Elke vitrine is bewust anders van opzet, want Bootsma zegt de
bezoeker steeds te willen verrassen. "Variatie is
belangrijk. Tien bekers op een rij zijn niet spannend." In
de 'kast' van veehouder Evert van Benthem, tweevoudig winnaar in
1985 en 1986, prijkt naast zijn schaatspak een grote ronde
'Benthemer boerenkaas' van zijn eigen zuivelboerderij. Bootsma
krijgt nog regelmatig spullen, vaak in bruikleen. Onlangs ontving
hij de houten schaatsen waarop Sietze de Groot de tocht van 1942
op zijn naam zette. "De Groot was de laatste die een
Elfstedentocht op houtjes won. Ons bestuurslid Rein Jonker
(tweede in 1985, red.) kende De Groots vrouw en zij vond dat haar
mans schaatsen eigenlijk in het museum thuishoorden." Blij
was Bootsma ook met de stempelkaart van Piet Kleine, die de
oud-Olympisch kampioen recentelijk afstond. Kleine schaatste
tijdens de laatste Elfstedentocht van 1997 de controlepost van
Hindeloopen, verblind door lampen, pardoes voorbij. Hij werd niet
opgenomen in de einduitslag, maar kreeg wel een Elfstedenkruisje.

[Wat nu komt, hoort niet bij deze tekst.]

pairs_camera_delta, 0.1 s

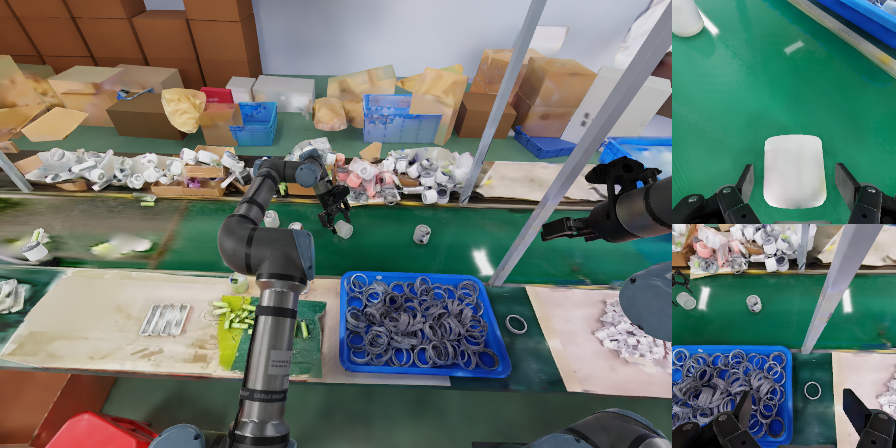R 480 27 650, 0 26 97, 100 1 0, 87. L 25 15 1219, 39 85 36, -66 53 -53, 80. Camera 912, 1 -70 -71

Bootsma: "In Hindeloopen hebben we nog een brug naar hem
vernoemd."
Expositie 'IJs en weder dienende, 90 jaar Elfstedentochten 1909-1999'. Het Eerste Friese Schaatsmuseum, Kleine Weide 1-3, Hindeloopen. Tel. 0514-521683. Dagelijks open van 10-18u. Zondag 13-17u. Groepen op afspraak, ook 's avonds.